Early on, I passed a fellow about my age who was doing a short three-night trip.  I spent a bit of time at the Lion's Head Pothole, marveling at the sheer power and artistry of the glaciers; a lone woman hiker passed me here and called out a greeting.  I saw no-one else until I arrived at the wilderness camp at McKay's Harbour.  Here, above the camp, I happened upon two mountain bikers.  They were, of course, walking their bikes, and I knew they would continue to do so until they were down at ground level at Lion's Head; the terrain was much too rocky. 
On the south side of the peninsula it got rockier yet, and took me a fair length of time to get through.  The views off the sheer, unguarded cliffs were magnificent; I'm sure I could see the CN Tower!  I watched cormorants on a rock below, spreading their wings to dry. 
The terrain changed as I drew closer to the hamlet of Barrow Bay.  It became much less rocky, and easier underfoot.  I passed a young fellow with his dog who, he informed me, was named Eve.  They were out for a run and were hoping to make it around the Lion's Head peninsula.  He was quite astonished to discover he'd only made it halfway up the bottom side, but set out again with renewed vigour.  I didn't have the heart to tell him about the rocks that awaited him.
I had previously arranged with a local couple to camp in their front yard on this evening.  There were no accommodation facilities of any kind in this area, and when my research had discovered a now-defunct bed-and-breakfast, I threw myself at the owners' mercy.  They very graciously went along with the camping idea, until I arrived that evening.  When I hobbled up to their front door, they basically threw it open wide, taking me in and giving me a bed for the night.  It was very much appreciated and I shall always remember their kindness.


Days Three and Four, July 7 and 8: "Improvising and Recuperating". Mtn Trout Camp to Lion's Head, 37.0 km.

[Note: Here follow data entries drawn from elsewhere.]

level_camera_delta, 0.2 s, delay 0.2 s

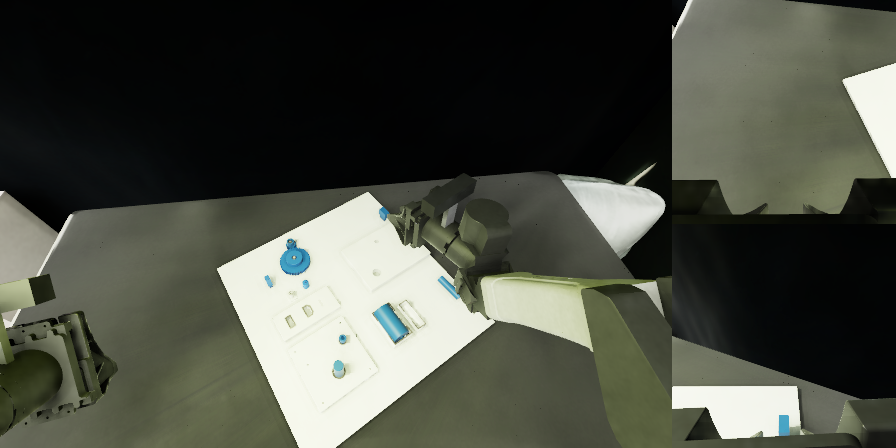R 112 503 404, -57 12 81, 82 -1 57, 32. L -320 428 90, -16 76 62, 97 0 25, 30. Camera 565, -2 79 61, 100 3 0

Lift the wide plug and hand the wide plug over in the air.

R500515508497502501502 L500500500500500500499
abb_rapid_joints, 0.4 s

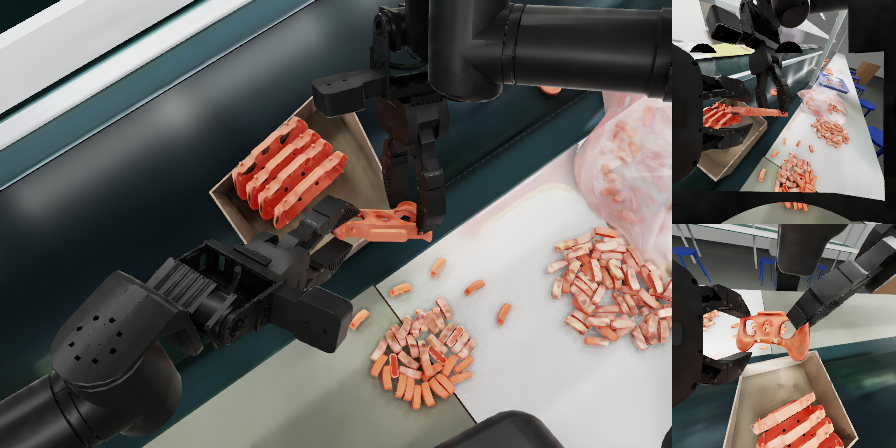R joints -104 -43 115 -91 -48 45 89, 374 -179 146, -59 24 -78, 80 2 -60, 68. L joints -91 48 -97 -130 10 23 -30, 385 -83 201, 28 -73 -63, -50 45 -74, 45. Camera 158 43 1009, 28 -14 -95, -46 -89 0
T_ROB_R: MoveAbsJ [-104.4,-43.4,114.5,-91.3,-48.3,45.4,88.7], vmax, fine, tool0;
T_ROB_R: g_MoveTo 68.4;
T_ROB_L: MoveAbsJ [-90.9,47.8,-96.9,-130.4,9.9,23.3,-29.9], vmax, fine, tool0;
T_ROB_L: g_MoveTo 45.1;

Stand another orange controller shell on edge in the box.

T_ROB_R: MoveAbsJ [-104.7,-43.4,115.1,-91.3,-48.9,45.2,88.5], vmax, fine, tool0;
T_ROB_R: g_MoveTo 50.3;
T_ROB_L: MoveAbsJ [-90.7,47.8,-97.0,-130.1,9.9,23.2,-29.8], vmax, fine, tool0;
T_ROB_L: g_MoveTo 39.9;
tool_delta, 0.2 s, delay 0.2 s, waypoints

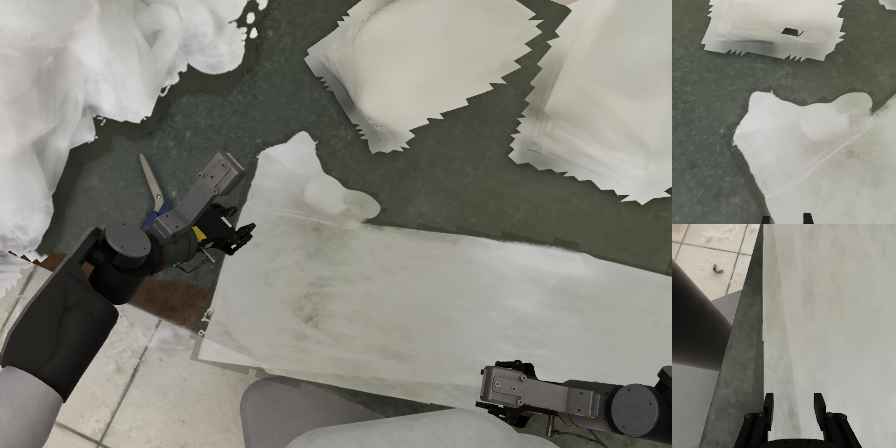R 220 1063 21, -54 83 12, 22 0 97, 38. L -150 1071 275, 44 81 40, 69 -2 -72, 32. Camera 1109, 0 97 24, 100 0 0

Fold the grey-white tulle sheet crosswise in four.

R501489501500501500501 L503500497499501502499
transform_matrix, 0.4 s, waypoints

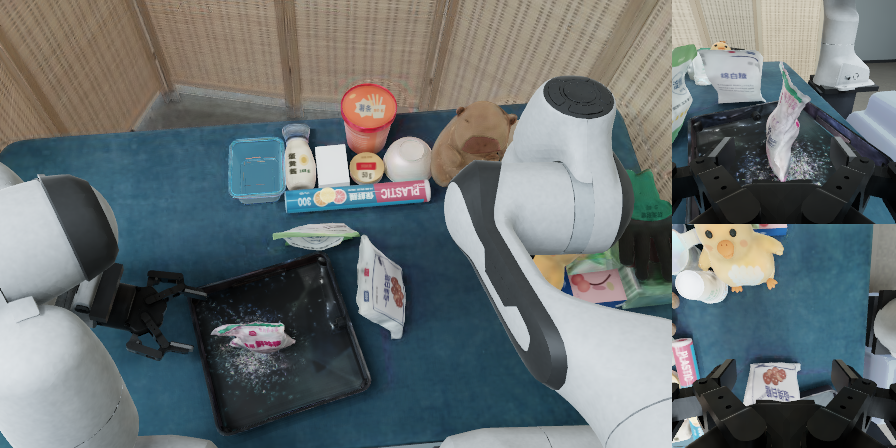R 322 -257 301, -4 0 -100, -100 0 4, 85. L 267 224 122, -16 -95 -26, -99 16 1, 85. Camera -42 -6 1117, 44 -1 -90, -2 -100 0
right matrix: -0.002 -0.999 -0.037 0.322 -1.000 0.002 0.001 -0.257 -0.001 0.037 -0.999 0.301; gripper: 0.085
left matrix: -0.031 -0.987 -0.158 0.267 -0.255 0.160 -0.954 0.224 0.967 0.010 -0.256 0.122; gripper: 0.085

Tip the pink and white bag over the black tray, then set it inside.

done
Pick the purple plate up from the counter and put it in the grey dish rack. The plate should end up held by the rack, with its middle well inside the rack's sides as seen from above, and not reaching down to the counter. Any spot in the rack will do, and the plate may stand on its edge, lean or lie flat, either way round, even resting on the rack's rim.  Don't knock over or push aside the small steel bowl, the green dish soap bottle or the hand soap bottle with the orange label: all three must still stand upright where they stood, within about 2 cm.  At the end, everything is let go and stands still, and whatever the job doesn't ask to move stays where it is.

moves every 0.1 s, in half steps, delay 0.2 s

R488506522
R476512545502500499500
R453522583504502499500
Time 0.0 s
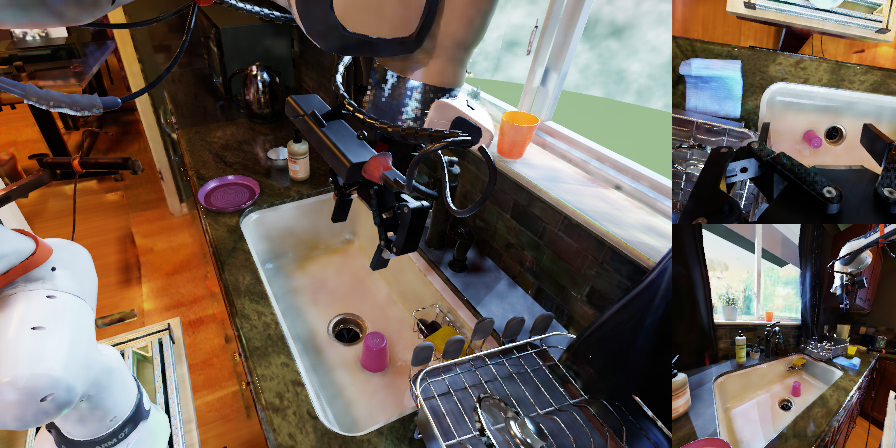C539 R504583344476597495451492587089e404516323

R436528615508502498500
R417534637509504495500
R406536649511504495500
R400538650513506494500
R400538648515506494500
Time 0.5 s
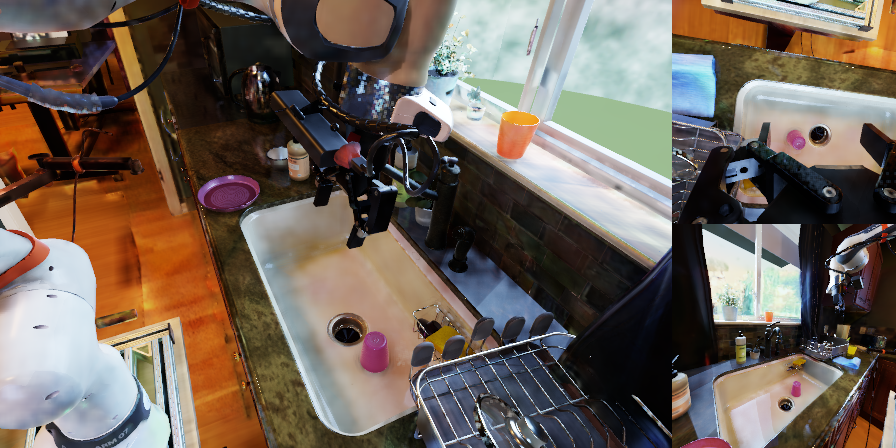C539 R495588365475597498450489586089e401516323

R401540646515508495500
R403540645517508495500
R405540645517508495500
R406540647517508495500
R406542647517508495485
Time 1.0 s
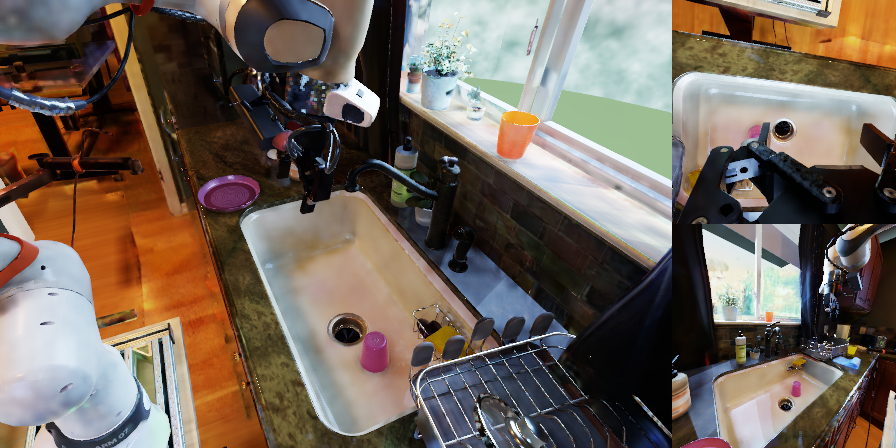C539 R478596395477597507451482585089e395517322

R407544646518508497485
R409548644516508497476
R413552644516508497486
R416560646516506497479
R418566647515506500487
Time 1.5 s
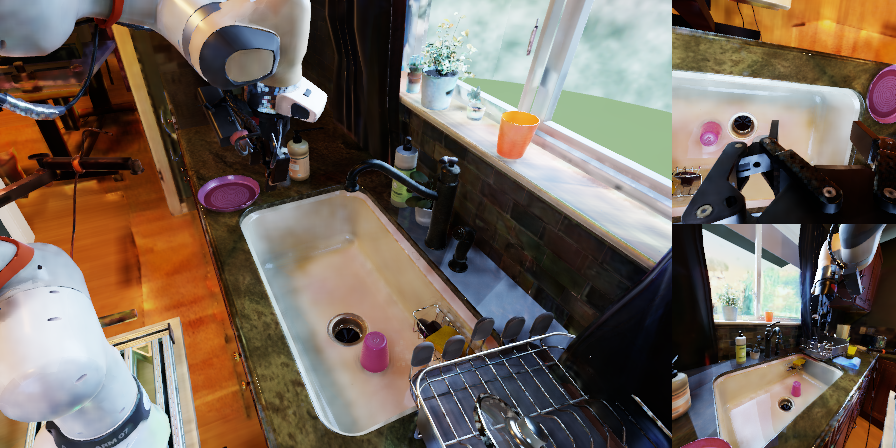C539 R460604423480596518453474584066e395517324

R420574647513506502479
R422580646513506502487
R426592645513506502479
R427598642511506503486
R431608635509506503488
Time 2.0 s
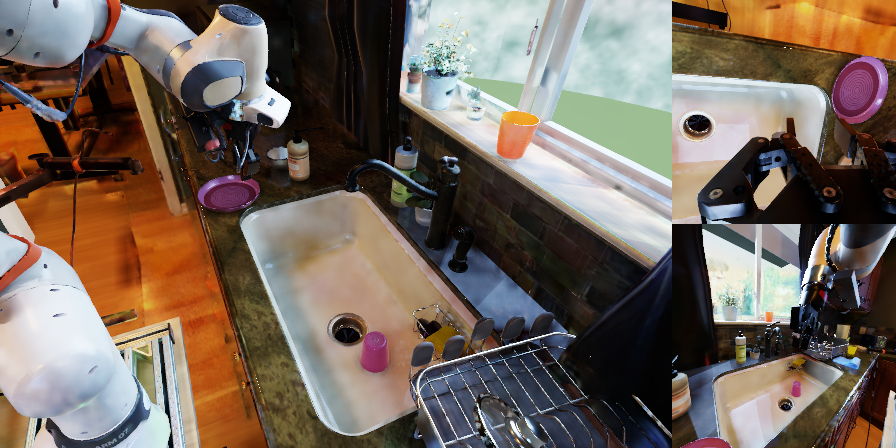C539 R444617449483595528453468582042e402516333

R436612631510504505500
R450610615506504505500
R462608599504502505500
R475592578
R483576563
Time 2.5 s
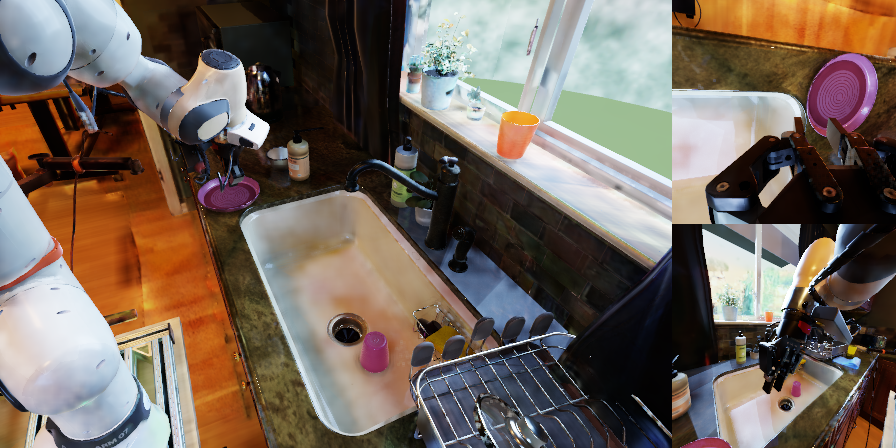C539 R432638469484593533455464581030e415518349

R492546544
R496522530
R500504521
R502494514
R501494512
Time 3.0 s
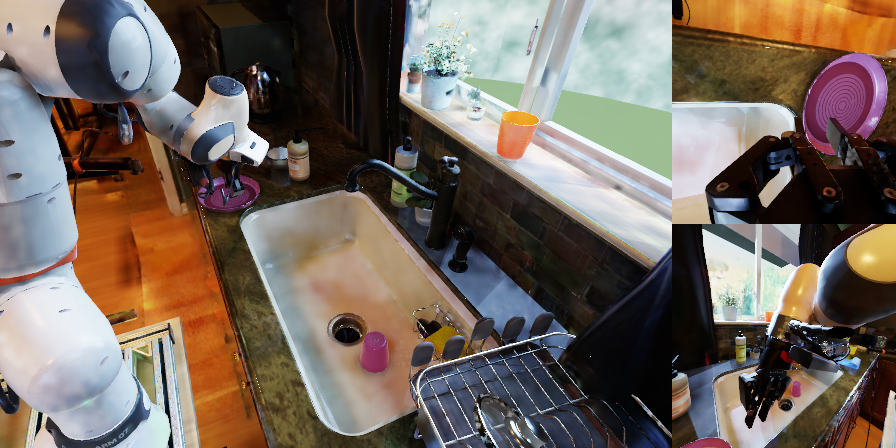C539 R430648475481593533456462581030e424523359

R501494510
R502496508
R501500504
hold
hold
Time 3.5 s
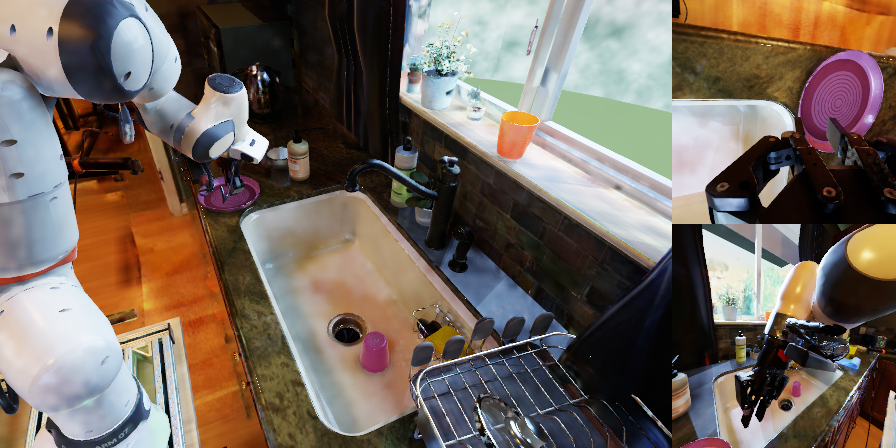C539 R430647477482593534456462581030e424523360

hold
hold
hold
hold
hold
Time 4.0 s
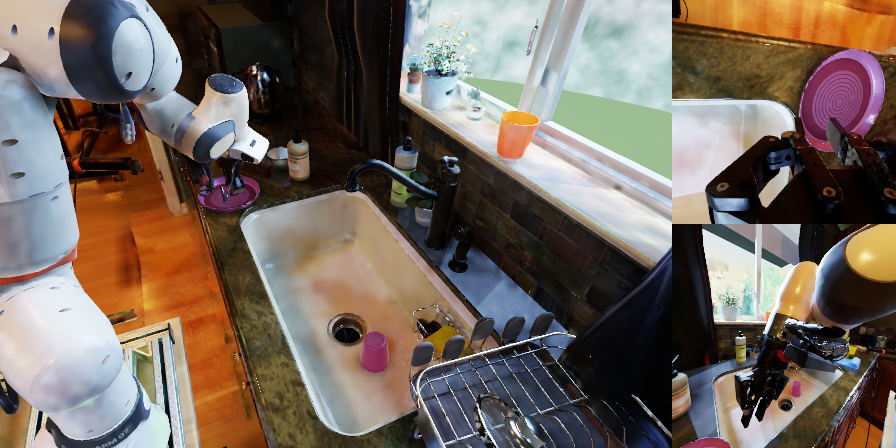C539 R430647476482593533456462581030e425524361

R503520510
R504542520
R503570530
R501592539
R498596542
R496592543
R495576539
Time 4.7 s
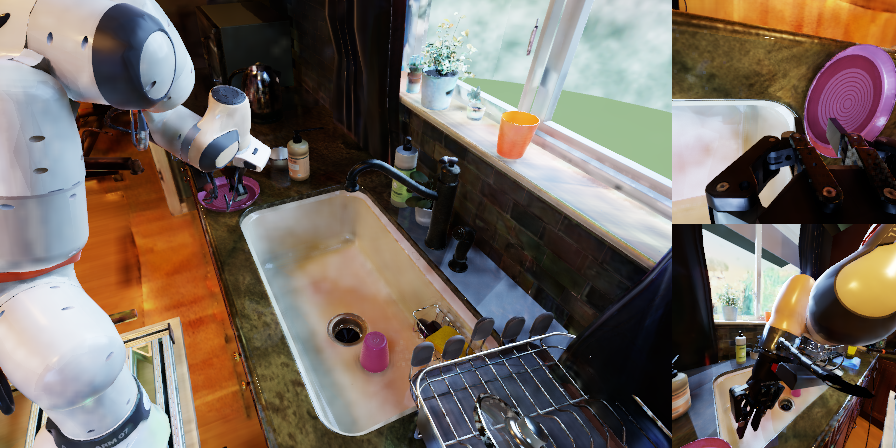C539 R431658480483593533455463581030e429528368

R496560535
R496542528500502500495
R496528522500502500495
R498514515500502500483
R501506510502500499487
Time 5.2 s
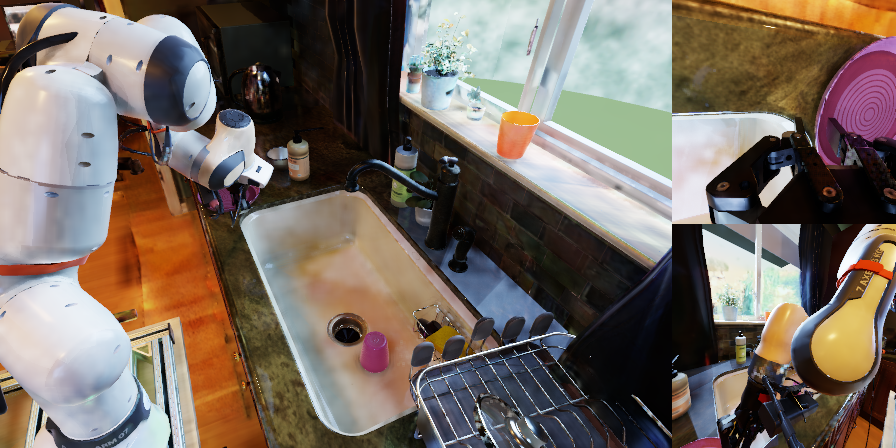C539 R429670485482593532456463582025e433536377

The next morning, I woke up to sprinkling rain and protesting feet.  Upon doing a quick inventory of what was left of my food supply, I discovered I'd lost most of the breakfasts and some of the snacks to that blasted raccoon, but all the suppers in their vacuum-packed bags remained intact.  That was okay - I had extra suppers so could always eat those for brekkie if I needed to, and new supplies were coming Saturday.
The bearspray situation was grim, though.  I made arrangements to have another canister included with Saturday's food drop (thank you, Daryl, Danette and Dan!) and fervently hoped I wouldn't run into a maniacal bear til then.  Shaking the can I'd used, I thought there might be one more squirt left.
Then I turned my thoughts to the foot dilemma.  I made the decision to change the next two days' itinerary slightly:  rather than spend the first night at Reed's Dump and the second at McKay's Harbour, the two wilderness camps, I would set up base camp on the waterfront at Lion's Head for both nights and see about getting rides back to the trailheads in the mornings.  This would allow me to complete these hikes, but would also give my injured foot a rest from the extra weight of the pack.  As well, it would afford me time to attend the clinic in Lion's Head and have the toe taped properly.
After inquiring at the local pub I was able to find a retired couple to do the shuttling, and the plan worked out well.  The first day was very rainy, the kind of cold rain that chills you to the bone, so I was very glad I'd packed my heavy-duty raincoat.  Views were pretty much non-existent so I spent my time avoiding slipping on the wet rocks, and trying to figure out where I could find a llama to carry my pack.  When I didn't get anywhere with that, I considered becoming another Mr. Katz from Bryson's "A Walk in the Woods" (a wonderful read), and heave heavy items from my pack over the cliff indiscriminately.  Then I began to make a mental list of what I could send back with Dan on Saturday - did I really need that second can of propane?  What about the packed pair of pants - wouldn't the pair I was wearing do me for the week?
On the second day, the gorgeous weather returned, making for a great, albeit short, hike.  A red fox crossed my path, startling us both.  I stopped and found a geocache, and DNF'd (Did Not Find) another.
All in all, an enjoyable couple of days, though I would like to come back sometime and stay overnight at the two wilderness camps.  They both looked very cosy.


Wednesday 8 July 2015

Day Two, July 6: "Snarlings and Toenails". StormHaven to Mtn Trout Camp, 25.6 km, 10 hours.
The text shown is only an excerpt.